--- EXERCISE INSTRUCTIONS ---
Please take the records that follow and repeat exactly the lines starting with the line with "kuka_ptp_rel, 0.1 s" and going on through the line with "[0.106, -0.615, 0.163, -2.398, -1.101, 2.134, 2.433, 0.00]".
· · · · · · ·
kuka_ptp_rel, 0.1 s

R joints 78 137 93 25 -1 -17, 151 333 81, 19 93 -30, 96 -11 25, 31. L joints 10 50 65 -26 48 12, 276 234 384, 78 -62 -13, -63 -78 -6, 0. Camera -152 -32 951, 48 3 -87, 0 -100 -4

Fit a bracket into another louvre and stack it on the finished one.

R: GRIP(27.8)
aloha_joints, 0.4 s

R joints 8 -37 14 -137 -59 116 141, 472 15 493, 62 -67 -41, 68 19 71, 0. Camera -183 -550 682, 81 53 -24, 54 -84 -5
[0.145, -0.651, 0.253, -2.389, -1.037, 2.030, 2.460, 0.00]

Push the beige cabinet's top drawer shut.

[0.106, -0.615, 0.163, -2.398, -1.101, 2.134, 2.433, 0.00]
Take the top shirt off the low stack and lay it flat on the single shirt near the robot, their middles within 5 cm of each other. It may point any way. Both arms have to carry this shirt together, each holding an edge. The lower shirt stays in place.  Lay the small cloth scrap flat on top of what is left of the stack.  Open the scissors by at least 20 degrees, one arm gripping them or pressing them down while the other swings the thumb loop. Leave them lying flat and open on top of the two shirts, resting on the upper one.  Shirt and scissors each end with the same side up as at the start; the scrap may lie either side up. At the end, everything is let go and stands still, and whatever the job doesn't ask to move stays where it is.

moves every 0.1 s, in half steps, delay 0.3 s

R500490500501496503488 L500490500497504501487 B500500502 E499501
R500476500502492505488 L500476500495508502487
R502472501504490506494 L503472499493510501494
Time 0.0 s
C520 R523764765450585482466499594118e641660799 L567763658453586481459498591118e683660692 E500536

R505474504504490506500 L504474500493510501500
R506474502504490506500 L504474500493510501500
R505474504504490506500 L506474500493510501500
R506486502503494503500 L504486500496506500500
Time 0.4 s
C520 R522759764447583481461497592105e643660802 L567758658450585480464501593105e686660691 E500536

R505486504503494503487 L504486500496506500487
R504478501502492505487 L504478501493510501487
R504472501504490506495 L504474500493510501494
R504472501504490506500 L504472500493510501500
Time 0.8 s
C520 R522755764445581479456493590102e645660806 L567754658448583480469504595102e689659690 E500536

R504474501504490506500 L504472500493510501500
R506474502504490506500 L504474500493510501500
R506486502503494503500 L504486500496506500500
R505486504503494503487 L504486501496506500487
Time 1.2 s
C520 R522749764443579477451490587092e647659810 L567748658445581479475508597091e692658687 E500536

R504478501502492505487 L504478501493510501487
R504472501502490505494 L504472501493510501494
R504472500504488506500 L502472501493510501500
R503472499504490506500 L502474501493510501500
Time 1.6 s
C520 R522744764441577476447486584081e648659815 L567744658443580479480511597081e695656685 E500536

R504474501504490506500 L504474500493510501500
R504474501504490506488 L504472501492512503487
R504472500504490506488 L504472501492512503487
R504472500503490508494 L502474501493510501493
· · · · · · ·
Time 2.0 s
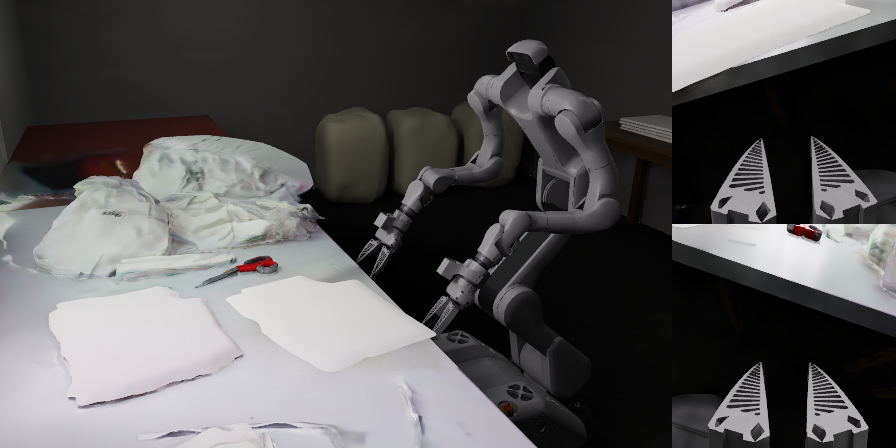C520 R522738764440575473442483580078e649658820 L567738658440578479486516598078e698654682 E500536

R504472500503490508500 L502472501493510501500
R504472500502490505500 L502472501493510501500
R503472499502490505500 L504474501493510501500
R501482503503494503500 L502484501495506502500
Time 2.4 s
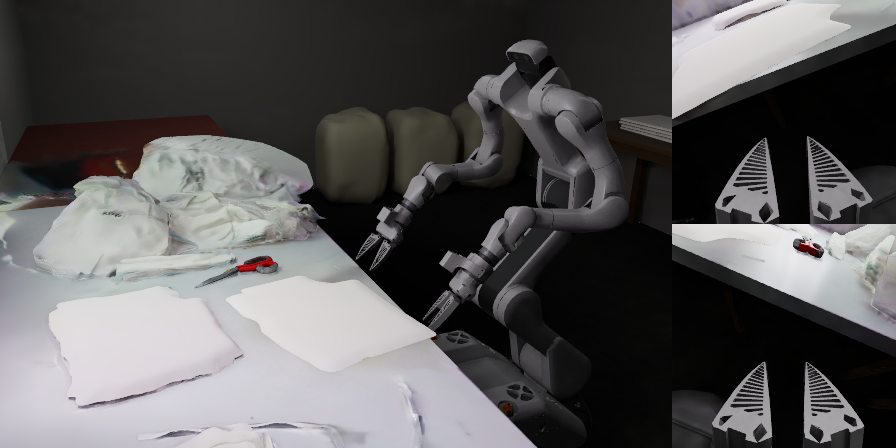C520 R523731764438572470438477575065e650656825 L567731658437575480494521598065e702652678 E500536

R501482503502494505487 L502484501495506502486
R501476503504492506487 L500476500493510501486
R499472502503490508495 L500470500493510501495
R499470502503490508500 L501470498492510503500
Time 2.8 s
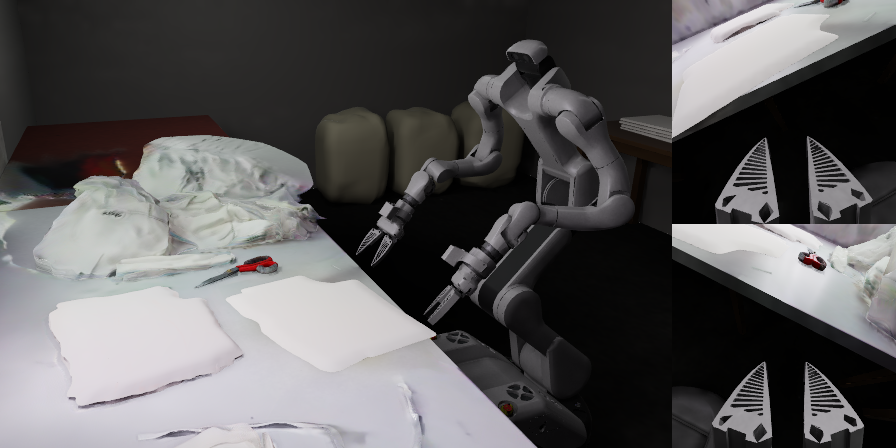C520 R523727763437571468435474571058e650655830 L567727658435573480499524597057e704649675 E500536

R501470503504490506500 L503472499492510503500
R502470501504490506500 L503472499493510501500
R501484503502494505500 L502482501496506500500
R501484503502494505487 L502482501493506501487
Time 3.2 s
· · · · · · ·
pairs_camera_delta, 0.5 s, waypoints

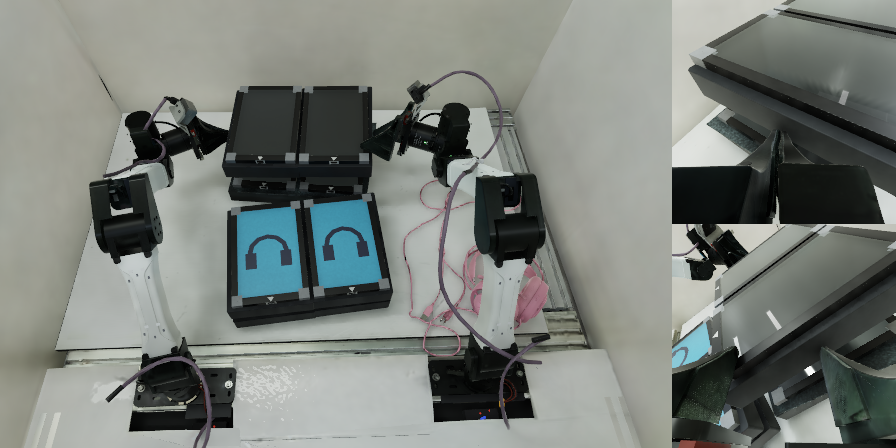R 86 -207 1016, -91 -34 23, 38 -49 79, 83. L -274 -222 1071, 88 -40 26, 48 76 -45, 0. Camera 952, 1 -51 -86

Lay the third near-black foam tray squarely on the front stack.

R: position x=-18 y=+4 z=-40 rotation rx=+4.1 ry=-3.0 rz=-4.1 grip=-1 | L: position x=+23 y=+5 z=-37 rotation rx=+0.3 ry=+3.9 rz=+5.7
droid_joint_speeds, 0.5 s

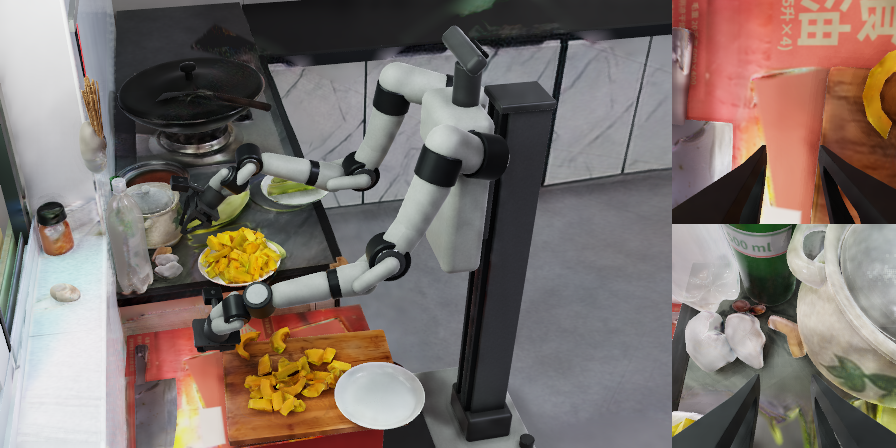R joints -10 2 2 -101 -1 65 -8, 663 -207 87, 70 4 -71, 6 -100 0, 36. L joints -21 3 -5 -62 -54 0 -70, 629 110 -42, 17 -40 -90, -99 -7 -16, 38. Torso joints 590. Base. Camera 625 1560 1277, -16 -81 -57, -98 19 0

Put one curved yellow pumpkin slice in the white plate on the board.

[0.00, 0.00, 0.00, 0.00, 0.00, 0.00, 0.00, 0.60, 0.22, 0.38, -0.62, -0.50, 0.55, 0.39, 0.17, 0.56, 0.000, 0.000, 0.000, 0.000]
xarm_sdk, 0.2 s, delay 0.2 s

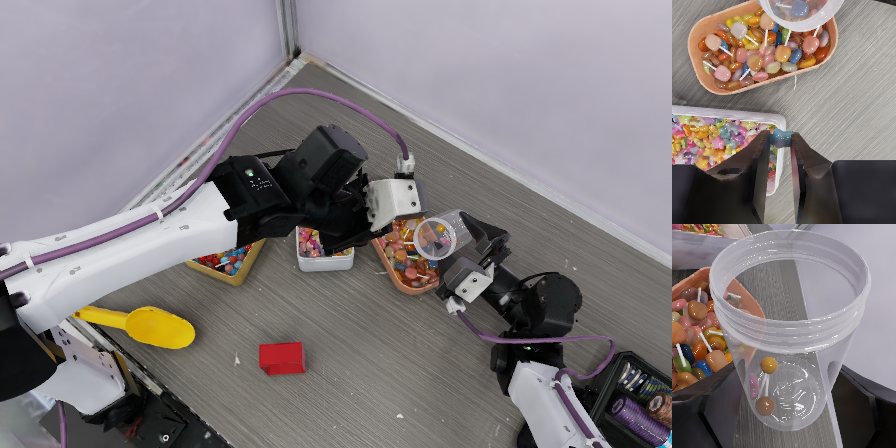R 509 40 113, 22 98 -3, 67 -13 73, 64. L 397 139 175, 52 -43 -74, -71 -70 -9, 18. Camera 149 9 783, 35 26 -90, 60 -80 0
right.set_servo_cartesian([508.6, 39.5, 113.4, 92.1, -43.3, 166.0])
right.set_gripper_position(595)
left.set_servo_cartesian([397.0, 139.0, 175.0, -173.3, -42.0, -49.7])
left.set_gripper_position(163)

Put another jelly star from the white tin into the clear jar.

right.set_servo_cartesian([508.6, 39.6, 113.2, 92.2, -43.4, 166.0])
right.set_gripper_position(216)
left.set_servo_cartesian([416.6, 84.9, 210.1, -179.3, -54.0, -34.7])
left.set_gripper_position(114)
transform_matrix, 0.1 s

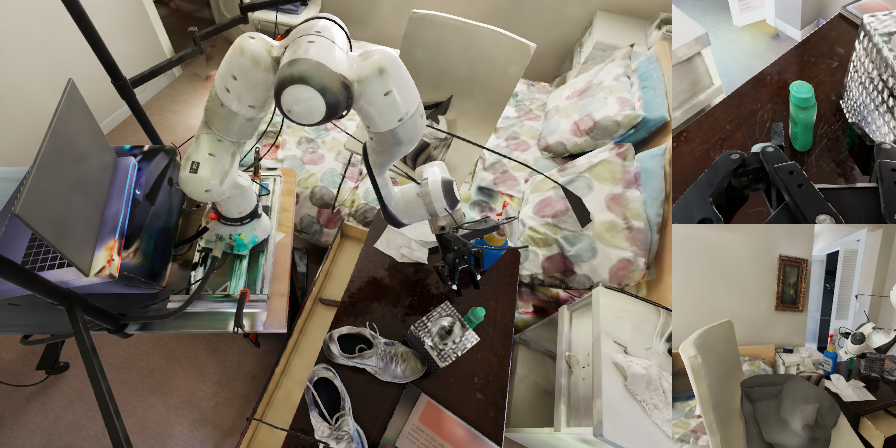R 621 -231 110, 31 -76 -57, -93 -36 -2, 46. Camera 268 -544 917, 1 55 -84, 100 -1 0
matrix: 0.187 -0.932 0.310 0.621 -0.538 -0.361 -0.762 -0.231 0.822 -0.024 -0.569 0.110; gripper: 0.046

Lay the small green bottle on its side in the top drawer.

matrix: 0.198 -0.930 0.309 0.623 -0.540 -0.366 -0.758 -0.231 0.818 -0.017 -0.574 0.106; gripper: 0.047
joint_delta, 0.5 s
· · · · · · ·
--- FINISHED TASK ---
kuka_ptp_rel, 0.1 s

R joints 78 137 93 25 -1 -17, 151 333 81, 19 93 -30, 96 -11 25, 31. L joints 10 50 65 -26 48 12, 276 234 384, 78 -62 -13, -63 -78 -6, 0. Camera -152 -32 951, 48 3 -87, 0 -100 -4

Fit a bracket into another louvre and stack it on the finished one.

R: GRIP(27.8)
aloha_joints, 0.4 s

R joints 8 -37 14 -137 -59 116 141, 472 15 493, 62 -67 -41, 68 19 71, 0. Camera -183 -550 682, 81 53 -24, 54 -84 -5
[0.145, -0.651, 0.253, -2.389, -1.037, 2.030, 2.460, 0.00]

Push the beige cabinet's top drawer shut.

[0.106, -0.615, 0.163, -2.398, -1.101, 2.134, 2.433, 0.00]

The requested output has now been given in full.